If you teach under the umbrella of Wellness (Health, Recreation, Physical Education, etc.) then get this book as soon as you can, read it from cover to cover, and start on page 4. Get ready to have your world quake, and the reset button on your heart pressed hard by a big thumb.


 

Biography:

Ted Scheck graduated from St. Ambrose College, located in Davenport, Iowa, in 1985 with a BA in Physical Education, and from 1985-89 he taught three years at Davenport Schools. He moved to Indianapolis with his wife, Pam, in 1989 and taught his first year at Indianapolis Public Schools. From 1990-2002 Ted worked as Director of Motion Analysis Laboratory at Riley Hospital for Children. When the funding ran out for that job he got back into teaching, and has been at various schools in IPS since 2003.
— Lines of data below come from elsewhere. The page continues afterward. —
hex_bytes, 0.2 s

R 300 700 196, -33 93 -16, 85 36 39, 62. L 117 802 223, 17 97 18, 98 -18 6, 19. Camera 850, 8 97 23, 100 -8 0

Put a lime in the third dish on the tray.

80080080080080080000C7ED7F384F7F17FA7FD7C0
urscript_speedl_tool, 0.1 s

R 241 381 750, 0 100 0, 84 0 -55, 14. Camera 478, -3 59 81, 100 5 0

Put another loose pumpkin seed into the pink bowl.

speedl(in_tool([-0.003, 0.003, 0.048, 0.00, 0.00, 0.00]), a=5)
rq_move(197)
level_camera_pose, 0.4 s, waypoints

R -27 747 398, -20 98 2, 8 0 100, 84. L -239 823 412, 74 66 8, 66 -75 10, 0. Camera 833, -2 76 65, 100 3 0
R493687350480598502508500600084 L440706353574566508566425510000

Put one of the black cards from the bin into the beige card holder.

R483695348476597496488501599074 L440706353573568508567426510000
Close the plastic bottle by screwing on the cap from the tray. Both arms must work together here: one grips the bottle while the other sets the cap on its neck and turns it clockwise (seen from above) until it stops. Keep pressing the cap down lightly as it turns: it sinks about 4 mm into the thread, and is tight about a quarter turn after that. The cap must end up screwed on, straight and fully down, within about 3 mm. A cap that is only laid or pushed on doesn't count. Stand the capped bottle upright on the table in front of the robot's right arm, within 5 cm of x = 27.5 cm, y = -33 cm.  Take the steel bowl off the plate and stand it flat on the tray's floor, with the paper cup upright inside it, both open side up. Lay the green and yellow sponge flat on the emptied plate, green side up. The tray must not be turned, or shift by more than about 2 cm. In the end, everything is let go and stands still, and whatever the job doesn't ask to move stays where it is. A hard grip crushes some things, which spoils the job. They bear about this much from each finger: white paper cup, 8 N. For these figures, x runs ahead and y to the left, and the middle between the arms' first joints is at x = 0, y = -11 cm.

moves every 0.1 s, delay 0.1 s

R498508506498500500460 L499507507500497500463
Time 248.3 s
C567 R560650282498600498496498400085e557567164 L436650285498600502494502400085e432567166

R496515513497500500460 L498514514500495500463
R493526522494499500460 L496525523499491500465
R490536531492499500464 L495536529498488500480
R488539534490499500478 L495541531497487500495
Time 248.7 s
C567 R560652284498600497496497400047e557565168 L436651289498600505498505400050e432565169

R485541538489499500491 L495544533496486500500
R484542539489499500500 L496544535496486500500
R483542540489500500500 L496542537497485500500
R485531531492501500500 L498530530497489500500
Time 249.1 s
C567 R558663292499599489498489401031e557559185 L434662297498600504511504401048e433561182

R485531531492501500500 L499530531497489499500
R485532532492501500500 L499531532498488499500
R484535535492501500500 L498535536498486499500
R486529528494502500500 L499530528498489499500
Sidener Academy for High Ability Students opened in 2008 and Ted was chosen as the PE/Wellness teacher. Teaching has been a long, and extremely interesting road for him, and at the midpoint of his career he feels that the next 12 or 13 years should be the best of his career. He's looking forward to it!

Ted is certified in Gifted Education from Ball St, University, one of the few PE/Wellness teachers in Indiana to teach high-ability students. PE is not covered by the definition of "gifted & talented" so Mr. Scheck is working on creating his own curriculum.